"Saya bangun jam 4.30 pagi dan melakukan latihan fisik sebelum berangkat ke sekolah jam 6 pagi. Ketika saya pulang ke rumah pada pukul 14.45, saya akan menyelesaikan pekerjaan rumah dan melanjutkan pelatihan," bebernya.
Bila tidak memiliki jadwal latihan, ia akan menyaksikan sejumlah tayangan di YouTube. Hampir setiap malam ia belajar bulutangkis secara online.
"Jika tidak, saya menonton pertandingan di YouTube untuk mengoreksi gerakan atau strategi saya. Hampir setiap malam saya berlatih dari jam 6-7.30 sore. Saya biasanya terus menonton dan belajar dari pertandingan online sampai saya tertidur."

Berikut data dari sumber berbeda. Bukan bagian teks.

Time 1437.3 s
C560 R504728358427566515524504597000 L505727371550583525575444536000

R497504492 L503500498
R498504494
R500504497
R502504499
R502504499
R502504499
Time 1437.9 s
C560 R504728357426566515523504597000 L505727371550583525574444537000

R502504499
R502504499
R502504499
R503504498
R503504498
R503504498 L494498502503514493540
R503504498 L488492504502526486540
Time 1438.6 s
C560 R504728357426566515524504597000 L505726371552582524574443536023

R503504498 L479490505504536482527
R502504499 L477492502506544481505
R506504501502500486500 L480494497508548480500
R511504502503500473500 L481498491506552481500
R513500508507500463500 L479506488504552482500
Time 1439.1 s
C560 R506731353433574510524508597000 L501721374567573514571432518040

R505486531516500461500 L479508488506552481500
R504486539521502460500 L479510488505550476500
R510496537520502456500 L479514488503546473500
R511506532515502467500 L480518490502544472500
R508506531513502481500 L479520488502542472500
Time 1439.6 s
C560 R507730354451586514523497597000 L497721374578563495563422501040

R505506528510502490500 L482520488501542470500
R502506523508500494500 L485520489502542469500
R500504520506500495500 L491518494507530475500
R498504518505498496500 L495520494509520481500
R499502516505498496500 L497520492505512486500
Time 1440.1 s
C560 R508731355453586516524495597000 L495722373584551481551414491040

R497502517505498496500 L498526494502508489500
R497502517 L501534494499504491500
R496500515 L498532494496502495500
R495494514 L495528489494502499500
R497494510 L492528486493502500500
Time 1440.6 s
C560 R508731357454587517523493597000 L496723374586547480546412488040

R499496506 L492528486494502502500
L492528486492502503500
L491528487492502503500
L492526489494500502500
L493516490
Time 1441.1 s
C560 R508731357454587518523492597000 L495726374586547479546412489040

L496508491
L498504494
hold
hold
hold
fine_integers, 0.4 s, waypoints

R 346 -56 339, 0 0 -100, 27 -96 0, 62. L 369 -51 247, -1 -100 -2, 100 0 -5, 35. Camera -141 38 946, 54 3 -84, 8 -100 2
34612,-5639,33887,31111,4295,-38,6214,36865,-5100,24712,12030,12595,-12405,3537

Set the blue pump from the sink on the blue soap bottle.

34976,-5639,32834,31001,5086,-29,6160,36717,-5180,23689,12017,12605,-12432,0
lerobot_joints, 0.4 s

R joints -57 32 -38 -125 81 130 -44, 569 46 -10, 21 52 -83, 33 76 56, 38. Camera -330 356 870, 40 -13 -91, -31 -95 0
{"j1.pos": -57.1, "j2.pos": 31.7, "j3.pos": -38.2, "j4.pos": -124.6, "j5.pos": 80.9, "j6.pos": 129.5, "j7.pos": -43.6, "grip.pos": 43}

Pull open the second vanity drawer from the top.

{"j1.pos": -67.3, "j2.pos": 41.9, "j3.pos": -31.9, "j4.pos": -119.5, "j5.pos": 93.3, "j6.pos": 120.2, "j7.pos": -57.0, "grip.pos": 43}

Rupanya, bulutangkis sudah merasuki sendi-sendi kehidupan, bahkan sampai ke sum-sum tulangnya. Hal ini bisa dilihat dari bagaimana ia menikmati setiap detail dari permainan itu.
"Saya suka segala sesuatu yang membentuk bulu tangkis; suara shuttlecock, suara sepatumu di lantai, kecepatan, strategi, pola pikir, semua hal kecil."
Penggembira tapi berharga
Pada edisi Piala Sudirman kali ini, Tahiti tergabung di Grup B. Sudah diduga, Tahiti akan bersaing dengan tim-tim unggulan. Tahiti terlihat bagai lilliput di antara Taiwan, Korea Selatan, bahkan Jerman.
Langkah pertama Elias dan tim Tahiti akan diayun saat menghadapi Taiwan pada 26 September sebelum bersua juara empat kali Korea Selatan, dan diakhiri dengan duel kontra Jerman.
Di atas kertas, Elias dan rekan-rekan bukan unggulan. Mereka bisa disebut penggembira. Tidak ada pemain Tahiti di semua sektor dengan peringkat di bawah 25 besar dunia. Â Tahiti bakal menjadi lumbung poin bagi peserta lain.
Seperti sudah diketahui, Taiwan tidak akan diperkuat dua peraih medali Olimpiade Tokyo 2020. Ganda putra peraih medali emas Lee Yang dan Wang Chi-Lin serta peraih perak di nomor tunggal putri Tai Tzu Ying.
Sebagai gantinya, wakil dari Asia Timur ini akan mengandalkan ganda putra nomor 23 dunia, Lu Ching Yao / Yang Po Han dan Lee Jhe-Huei / Yang Po Hsuan yang menempati ranking 30 BWF.